Hello friends! Welcome to honesty hour with Michelle. Today, I’d like to speak on the subject of unemployment fatigue.
I’ve been unemployed on and off since March 2020. I have a masters degree and am an extremely hard worker. I never in my wildest dreams would have thought I’d be unemployed for 8 months. I worked way too hard in my life to end up without a job. And maybe some of you feel the same way.
I know I can go get a job at a grocery store or warehouse if I need, but the thing is I’m afraid of COVID. I am afraid of giving this virus to the people I love. It’s as simple as that. This season is full of unknowns, and I am just riding the tide.
What have I done during this long winded season of unemployment you ask? Well, I have tried to make the most of it. For example, I started a college certificate program for Marketing and Sales, which I will finish in December. I have worked as a preschool teacher for a few weeks, until they let me go due to the low number of students (why did they hire me knowing this???). I planned and trained for a thru-hike of the Colorado Trail. I hike all 485 miles of the Colorado Trail. I took a few trips around the state of Colorado to hike and drink coffee in different places. I visited Montana to visit old friends and feed some goats. I read my Bible every day. Prayed for joy, hope, and love over this planet, my country, and my future. I watched The Office a lot. I had some really great experiences.
But.
I have also had countless sleepless nights. I’ve been depressed and anxious about the future. I have baked over 100 million calories worth of cakes and cookies (which is only bad because I’ve eaten all these things). I have applied to over 100 jobs. I have gotten into fights with people I’m close to because I lash out. I spent wayyy too much money on things I don’t need. I lost interest in several things that used to bring me joy, and the list could just go on and on.

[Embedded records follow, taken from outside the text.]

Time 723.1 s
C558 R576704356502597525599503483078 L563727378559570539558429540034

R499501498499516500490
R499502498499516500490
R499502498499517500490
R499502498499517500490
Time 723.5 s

I believe this phenomena is called “unemployment fatigue.” And it is a fatigue unlike any other, because it is taking time during a pandemic. I. Am. Tired.

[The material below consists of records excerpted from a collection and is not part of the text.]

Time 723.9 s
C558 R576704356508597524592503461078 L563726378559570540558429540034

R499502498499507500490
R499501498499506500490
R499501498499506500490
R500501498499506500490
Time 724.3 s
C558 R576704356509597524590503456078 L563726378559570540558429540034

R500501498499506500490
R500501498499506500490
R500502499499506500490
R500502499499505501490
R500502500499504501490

I want to contribute to the world. I want to know what my purpose is. I was about to start a new full-time job (with benefits!) in April, but that came to a halt when COVID caused the first shut down. I was on track, and then suddenly, I was stranded without any way of escape. Well, besides the obvious jobs that would put myself and my family at risk.
Let me just say, that I appreciate all the hard work the essential workers have done during the pandemic. I especially admire all the health care workers who continue to do their part even after seeing how stupid humanity can be. I thank you, I applaud you, and I sincerely hope this all ends soon for your good.

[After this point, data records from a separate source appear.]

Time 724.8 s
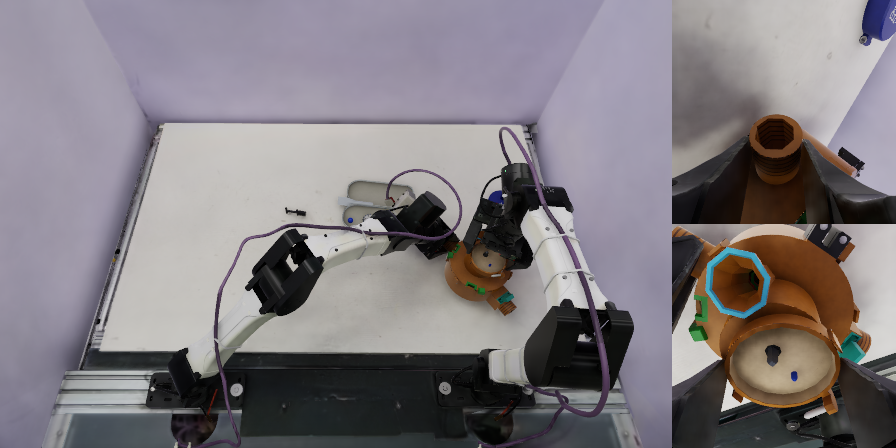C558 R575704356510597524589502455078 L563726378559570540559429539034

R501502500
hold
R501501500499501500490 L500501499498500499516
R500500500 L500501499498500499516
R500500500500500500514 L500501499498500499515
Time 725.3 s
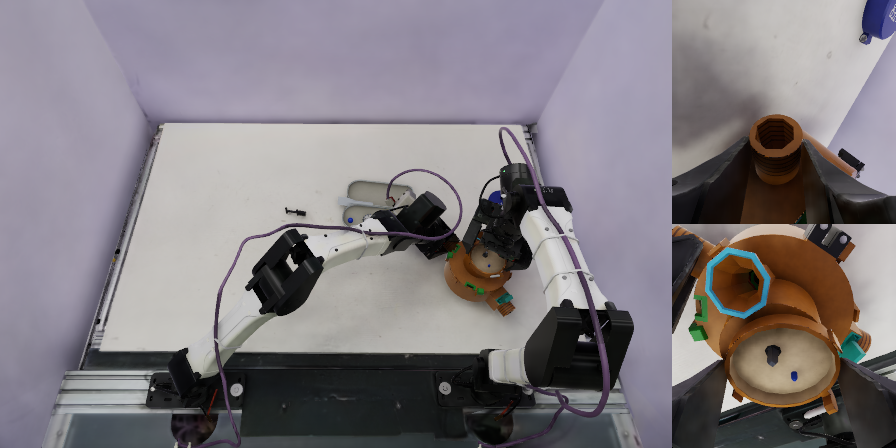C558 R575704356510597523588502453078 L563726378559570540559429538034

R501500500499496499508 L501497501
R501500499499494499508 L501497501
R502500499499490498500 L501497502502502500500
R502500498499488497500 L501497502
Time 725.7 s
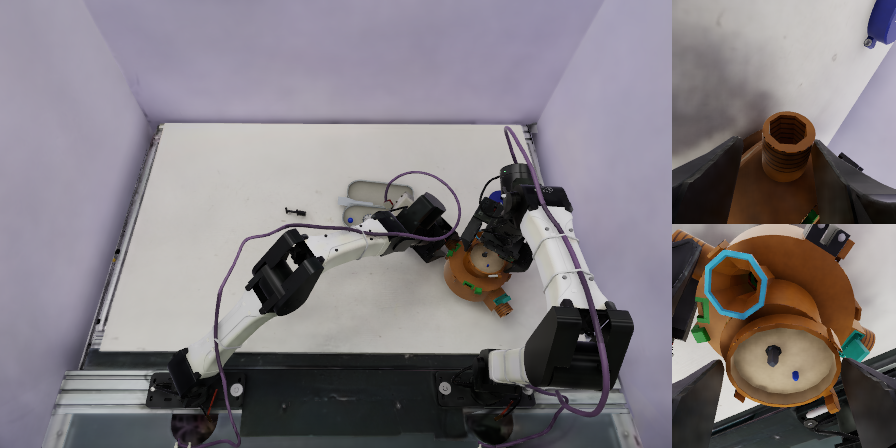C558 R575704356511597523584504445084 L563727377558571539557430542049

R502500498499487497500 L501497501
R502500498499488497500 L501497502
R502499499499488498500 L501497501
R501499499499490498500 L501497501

I know this is a scary time, y’all. This post is just a reminder that if you are struggling, you are not alone. It is a reminder that being outside cannot always fix the doubts and questions in your mind.
However, being outside has been my greatest therapy. Well, that, and God’s goodness. I want you all to know that if you’re feeling stuck during this crazy time to go outside, get some air, and take a deep breath. We will get through this.
And when we get through this, we will be stronger, happier, and more united. I know it sounds cliche, but I have to keep telling myself these things because I need to know it, too.